Example 12 may include the package substrate of example 10 and/or any other example disclosed herein, for which the one or more repaired defects are located at edge portions of the glass core layer.
Example 13 may include the package substrate of example 10 and/or any other example disclosed herein, for which the glass core layer includes a monolithic or a laminated glass core layer.
Example 14 provides a method that provides a glass core substrate, performing a build-up process using the glass core substrate to form a package substrate, for which the build-up process causes stress-induced cracks in the glass core substrate, performing a defect detection method to detect stress-induced cracks located at edge portions of the glass core substrate, and performing operations to repair the stress-induced cracks located at edge portions of the glass core substrate.

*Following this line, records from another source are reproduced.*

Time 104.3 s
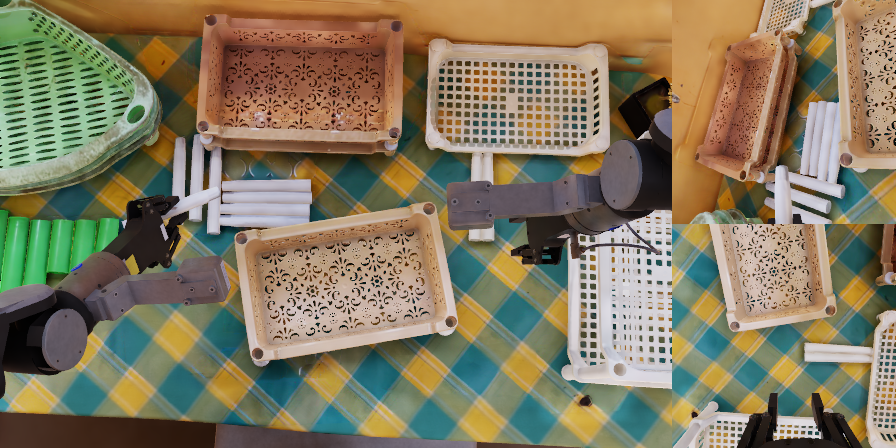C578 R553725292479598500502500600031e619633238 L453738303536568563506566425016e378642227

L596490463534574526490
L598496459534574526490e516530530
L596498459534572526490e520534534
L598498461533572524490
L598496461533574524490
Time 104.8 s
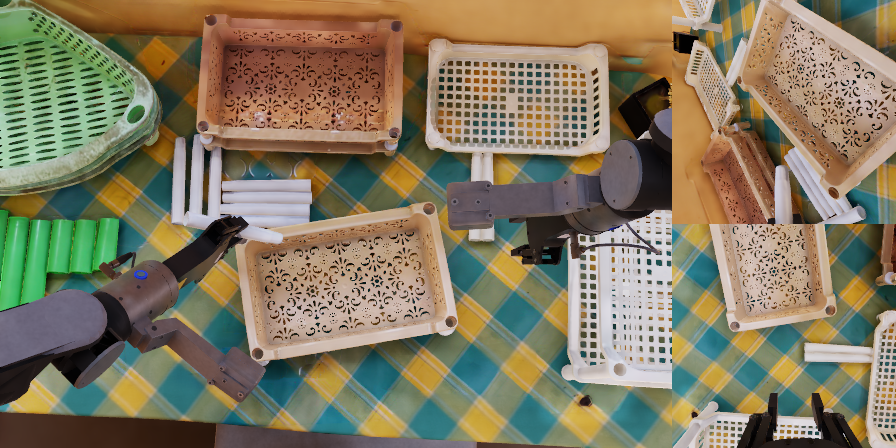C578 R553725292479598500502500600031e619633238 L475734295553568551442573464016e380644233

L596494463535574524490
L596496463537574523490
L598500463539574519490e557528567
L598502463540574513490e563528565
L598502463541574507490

Example 15 may include the method of example 14 and/or any other example disclosed herein, for which the defect detection method and/or the repair of the stress-induced cracks are repeatedly performed, for which the repair operations fuses or blunts the stress-induced cracks located at edge portions of the glass substrate core.
Example 16 may include the package substrate of example 14 and/or any other example disclosed herein, for which the stress-induced cracks are caused by mismatches in the coefficient of thermal expansion of components of an assembled semiconductor package.
Example 17 may include the package substrate of example 15 and/or any other example disclosed herein, for which the repair operations comprise wet and/or dry treatments to fuse or blunt the defects.
Example 18 may include the package substrate of example 17 and/or any other example disclosed herein, for which the wet treatments comprise etching with an acidic or basic solution to fuse or blunt the defects.
Example 19 may include the package substrate of example 17 and/or any other example disclosed herein, for which the dry treatment comprises irradiating the defects with a laser beam to fuse or blunt the defects.
Example 20 may include the package substrate of example 14 and/or any other example disclosed herein, for which the build-up process comprises forming a plurality of conductive layers on a top surface and a bottom surface of the glass core layer.
The term “comprising” shall be understood to have a broad meaning similar to the term “including” and will be understood to imply the inclusion of a stated integer or operation or group of integers or operations but not the exclusion of any other integer or operation or group of integers or operations. This definition also applies to variations on the term “comprising” such as “comprise” and “comprises”.
The term “coupled” (or “connected”) herein may be understood as electrically coupled or as mechanically coupled, e.g., attached or fixed or attached, or just in contact without any fixation, and it will be understood that both direct coupling or indirect coupling (in other words: coupling without direct contact) may be provided.
The terms “and” and “or” herein may be understood to mean “and/or” as including either or both of two stated possibilities.
While the present disclosure has been particularly shown and described with reference to specific aspects, it should be understood by those skilled in the art that various changes in form and detail may be made therein without departing from the spirit and scope of the present disclosure as defined by the appended claims. The scope of the present disclosure is thus indicated by the appended claims and all changes which come within the meaning and range of equivalency of the claims are therefore intended to be embraced.